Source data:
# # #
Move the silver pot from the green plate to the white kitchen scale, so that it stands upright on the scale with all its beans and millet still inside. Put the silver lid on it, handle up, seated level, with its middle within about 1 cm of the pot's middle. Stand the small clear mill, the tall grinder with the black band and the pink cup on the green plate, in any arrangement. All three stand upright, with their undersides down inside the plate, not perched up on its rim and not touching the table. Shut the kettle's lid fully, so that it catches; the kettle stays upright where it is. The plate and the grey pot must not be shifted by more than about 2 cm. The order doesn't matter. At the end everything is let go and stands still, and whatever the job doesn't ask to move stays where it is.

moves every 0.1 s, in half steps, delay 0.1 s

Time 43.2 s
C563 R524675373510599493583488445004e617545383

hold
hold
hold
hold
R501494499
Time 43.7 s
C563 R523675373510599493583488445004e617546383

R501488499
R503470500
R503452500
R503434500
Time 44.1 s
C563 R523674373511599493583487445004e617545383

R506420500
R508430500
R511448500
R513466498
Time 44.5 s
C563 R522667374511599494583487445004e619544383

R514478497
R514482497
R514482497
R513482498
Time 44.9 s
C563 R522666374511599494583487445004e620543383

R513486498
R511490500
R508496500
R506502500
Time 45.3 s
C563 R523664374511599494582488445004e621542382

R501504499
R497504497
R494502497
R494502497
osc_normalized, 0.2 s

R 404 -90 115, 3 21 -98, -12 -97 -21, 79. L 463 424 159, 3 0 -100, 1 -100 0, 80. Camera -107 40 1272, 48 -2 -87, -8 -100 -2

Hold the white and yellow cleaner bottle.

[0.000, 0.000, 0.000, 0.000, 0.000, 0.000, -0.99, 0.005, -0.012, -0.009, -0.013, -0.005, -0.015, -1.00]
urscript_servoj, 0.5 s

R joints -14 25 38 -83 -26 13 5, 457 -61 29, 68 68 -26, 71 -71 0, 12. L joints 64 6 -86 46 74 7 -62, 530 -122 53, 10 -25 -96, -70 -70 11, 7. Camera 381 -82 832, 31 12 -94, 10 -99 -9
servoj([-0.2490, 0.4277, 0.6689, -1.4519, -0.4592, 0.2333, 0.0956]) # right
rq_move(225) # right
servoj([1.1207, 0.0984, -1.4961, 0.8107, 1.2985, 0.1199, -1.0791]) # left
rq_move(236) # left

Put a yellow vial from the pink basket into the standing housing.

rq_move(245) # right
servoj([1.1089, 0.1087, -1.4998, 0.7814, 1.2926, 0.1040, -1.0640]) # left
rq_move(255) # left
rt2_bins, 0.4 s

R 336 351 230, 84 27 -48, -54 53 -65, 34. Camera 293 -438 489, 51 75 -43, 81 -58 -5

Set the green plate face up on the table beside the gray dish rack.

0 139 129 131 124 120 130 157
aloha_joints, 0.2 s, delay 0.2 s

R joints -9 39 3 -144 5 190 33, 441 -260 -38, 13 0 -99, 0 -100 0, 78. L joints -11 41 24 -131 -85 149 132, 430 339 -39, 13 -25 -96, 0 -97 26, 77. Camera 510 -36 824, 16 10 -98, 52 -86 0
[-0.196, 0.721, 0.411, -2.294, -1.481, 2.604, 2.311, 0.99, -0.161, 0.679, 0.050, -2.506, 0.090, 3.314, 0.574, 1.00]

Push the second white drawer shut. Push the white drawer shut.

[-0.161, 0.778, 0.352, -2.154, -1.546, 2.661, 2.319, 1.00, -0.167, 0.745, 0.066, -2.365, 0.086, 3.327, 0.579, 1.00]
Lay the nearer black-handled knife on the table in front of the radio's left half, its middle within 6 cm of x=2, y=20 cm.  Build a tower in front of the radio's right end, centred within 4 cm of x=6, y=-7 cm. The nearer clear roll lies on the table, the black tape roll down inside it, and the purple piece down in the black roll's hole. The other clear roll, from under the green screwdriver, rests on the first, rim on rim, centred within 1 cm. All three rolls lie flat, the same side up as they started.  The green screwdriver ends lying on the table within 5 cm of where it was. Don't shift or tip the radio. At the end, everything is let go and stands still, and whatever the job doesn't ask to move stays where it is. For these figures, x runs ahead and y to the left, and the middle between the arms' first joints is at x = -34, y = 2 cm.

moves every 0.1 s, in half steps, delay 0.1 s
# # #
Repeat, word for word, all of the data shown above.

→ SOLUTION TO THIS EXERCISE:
Move the silver pot from the green plate to the white kitchen scale, so that it stands upright on the scale with all its beans and millet still inside. Put the silver lid on it, handle up, seated level, with its middle within about 1 cm of the pot's middle. Stand the small clear mill, the tall grinder with the black band and the pink cup on the green plate, in any arrangement. All three stand upright, with their undersides down inside the plate, not perched up on its rim and not touching the table. Shut the kettle's lid fully, so that it catches; the kettle stays upright where it is. The plate and the grey pot must not be shifted by more than about 2 cm. The order doesn't matter. At the end everything is let go and stands still, and whatever the job doesn't ask to move stays where it is.

moves every 0.1 s, in half steps, delay 0.1 s

Time 43.2 s
C563 R524675373510599493583488445004e617545383

hold
hold
hold
hold
R501494499
Time 43.7 s
C563 R523675373510599493583488445004e617546383

R501488499
R503470500
R503452500
R503434500
Time 44.1 s
C563 R523674373511599493583487445004e617545383

R506420500
R508430500
R511448500
R513466498
Time 44.5 s
C563 R522667374511599494583487445004e619544383

R514478497
R514482497
R514482497
R513482498
Time 44.9 s
C563 R522666374511599494583487445004e620543383

R513486498
R511490500
R508496500
R506502500
Time 45.3 s
C563 R523664374511599494582488445004e621542382

R501504499
R497504497
R494502497
R494502497
osc_normalized, 0.2 s

R 404 -90 115, 3 21 -98, -12 -97 -21, 79. L 463 424 159, 3 0 -100, 1 -100 0, 80. Camera -107 40 1272, 48 -2 -87, -8 -100 -2

Hold the white and yellow cleaner bottle.

[0.000, 0.000, 0.000, 0.000, 0.000, 0.000, -0.99, 0.005, -0.012, -0.009, -0.013, -0.005, -0.015, -1.00]
urscript_servoj, 0.5 s

R joints -14 25 38 -83 -26 13 5, 457 -61 29, 68 68 -26, 71 -71 0, 12. L joints 64 6 -86 46 74 7 -62, 530 -122 53, 10 -25 -96, -70 -70 11, 7. Camera 381 -82 832, 31 12 -94, 10 -99 -9
servoj([-0.2490, 0.4277, 0.6689, -1.4519, -0.4592, 0.2333, 0.0956]) # right
rq_move(225) # right
servoj([1.1207, 0.0984, -1.4961, 0.8107, 1.2985, 0.1199, -1.0791]) # left
rq_move(236) # left

Put a yellow vial from the pink basket into the standing housing.

rq_move(245) # right
servoj([1.1089, 0.1087, -1.4998, 0.7814, 1.2926, 0.1040, -1.0640]) # left
rq_move(255) # left
rt2_bins, 0.4 s

R 336 351 230, 84 27 -48, -54 53 -65, 34. Camera 293 -438 489, 51 75 -43, 81 -58 -5

Set the green plate face up on the table beside the gray dish rack.

0 139 129 131 124 120 130 157
aloha_joints, 0.2 s, delay 0.2 s

R joints -9 39 3 -144 5 190 33, 441 -260 -38, 13 0 -99, 0 -100 0, 78. L joints -11 41 24 -131 -85 149 132, 430 339 -39, 13 -25 -96, 0 -97 26, 77. Camera 510 -36 824, 16 10 -98, 52 -86 0
[-0.196, 0.721, 0.411, -2.294, -1.481, 2.604, 2.311, 0.99, -0.161, 0.679, 0.050, -2.506, 0.090, 3.314, 0.574, 1.00]

Push the second white drawer shut. Push the white drawer shut.

[-0.161, 0.778, 0.352, -2.154, -1.546, 2.661, 2.319, 1.00, -0.167, 0.745, 0.066, -2.365, 0.086, 3.327, 0.579, 1.00]
Lay the nearer black-handled knife on the table in front of the radio's left half, its middle within 6 cm of x=2, y=20 cm.  Build a tower in front of the radio's right end, centred within 4 cm of x=6, y=-7 cm. The nearer clear roll lies on the table, the black tape roll down inside it, and the purple piece down in the black roll's hole. The other clear roll, from under the green screwdriver, rests on the first, rim on rim, centred within 1 cm. All three rolls lie flat, the same side up as they started.  The green screwdriver ends lying on the table within 5 cm of where it was. Don't shift or tip the radio. At the end, everything is let go and stands still, and whatever the job doesn't ask to move stays where it is. For these figures, x runs ahead and y to the left, and the middle between the arms' first joints is at x = -34, y = 2 cm.

moves every 0.1 s, in half steps, delay 0.1 s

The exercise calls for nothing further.